Sec. 4. (1) The following people may bring an action against a
person who violates or is in violation of section 3:
(a) A person who meets the following criteria:
(i) Is engaged in the business of providing internet access
service to the public, owns a webpage, or owns a trademark.
(ii) Suffers ascertainable loss by a violation of section 3. An
action brought under this subparagraph may seek to recover actual
damages or $500,000.00, whichever is greater.
(b) A person other than a person described in subdivision (a)
who suffers an ascertainable loss by a violation of section 3, but
only against a person who has directly violated section 3. An
action brought under this subdivision may seek to enjoin further
violations of section 3 and to recover 3 times the amount of actual
damages or $5,000.00, per violation, whichever is greater.

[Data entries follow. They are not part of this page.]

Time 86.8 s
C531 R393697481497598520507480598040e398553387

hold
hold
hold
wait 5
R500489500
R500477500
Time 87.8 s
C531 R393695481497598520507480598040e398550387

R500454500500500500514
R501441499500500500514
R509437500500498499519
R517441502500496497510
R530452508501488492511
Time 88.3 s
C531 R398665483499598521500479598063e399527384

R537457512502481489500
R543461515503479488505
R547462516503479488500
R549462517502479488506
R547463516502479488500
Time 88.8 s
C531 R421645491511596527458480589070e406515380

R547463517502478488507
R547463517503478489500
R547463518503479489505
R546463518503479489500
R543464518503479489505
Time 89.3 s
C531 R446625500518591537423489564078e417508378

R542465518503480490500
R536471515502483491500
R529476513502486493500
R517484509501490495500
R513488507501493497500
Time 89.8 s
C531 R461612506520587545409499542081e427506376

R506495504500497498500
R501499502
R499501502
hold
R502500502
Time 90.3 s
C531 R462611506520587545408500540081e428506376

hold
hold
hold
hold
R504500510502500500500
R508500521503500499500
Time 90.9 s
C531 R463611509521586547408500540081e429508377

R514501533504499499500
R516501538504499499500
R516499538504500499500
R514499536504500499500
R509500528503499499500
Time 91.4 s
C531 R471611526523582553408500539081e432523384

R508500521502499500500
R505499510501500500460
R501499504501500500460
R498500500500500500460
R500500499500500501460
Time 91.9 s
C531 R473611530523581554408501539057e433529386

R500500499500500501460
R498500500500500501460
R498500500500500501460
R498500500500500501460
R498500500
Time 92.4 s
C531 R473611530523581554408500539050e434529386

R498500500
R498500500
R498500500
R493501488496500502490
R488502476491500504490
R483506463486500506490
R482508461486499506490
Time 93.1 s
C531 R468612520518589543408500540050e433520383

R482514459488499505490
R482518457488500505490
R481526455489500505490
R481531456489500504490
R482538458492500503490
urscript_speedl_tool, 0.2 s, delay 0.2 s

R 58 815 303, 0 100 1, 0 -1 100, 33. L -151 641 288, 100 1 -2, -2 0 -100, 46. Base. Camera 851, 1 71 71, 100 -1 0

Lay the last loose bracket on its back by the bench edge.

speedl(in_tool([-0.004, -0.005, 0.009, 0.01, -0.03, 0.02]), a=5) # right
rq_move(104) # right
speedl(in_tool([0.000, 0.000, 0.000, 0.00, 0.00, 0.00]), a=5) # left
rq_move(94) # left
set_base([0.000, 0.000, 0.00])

(2) The attorney general or a county prosecuting attorney may
bring an action against a person who violates section 3 to enjoin
further violations of section 3 and to recover a civil fine of not
more than $2,500.00 per violation.
(3) In an action under this act, a court may, in addition, do
1 or more of the following:
(a) Increase the recoverable damages to an amount up to 3
times the damages otherwise recoverable under subsection (1) in
cases in which the defendant has established a pattern and practice
of violating section 3.
(b) Award costs of the suit and reasonable attorney fees to a
prevailing plaintiff.
(4) The remedies provided in this act do not preclude the
seeking of remedies, including criminal remedies, under any other
applicable provision of the law.
(5) For purposes of subsection (2), multiple violations of
section 3 resulting from any single action or conduct constitute a
single violation.
(6) No provider of an interactive computer service may be held
liable under this act for identifying, removing, or disabling
access to content that resides on an internet webpage or other
online location that the provider believes in good faith is used to
engage in a violation of this act.
Sec. 5. A violation of this act is considered to be an unfair
or deceptive act or practice affecting trade or commerce and is
subject to the penalties and remedies set forth in the Michigan
consumer protection act, 1976 PA 331, MCL 445.901 to 445.922, in
addition to the penalties and remedies set forth in this act. If
the department has reason to believe that any person has violated
any provision of this act, the attorney general, at the request of
the department, may institute a proceeding under this act.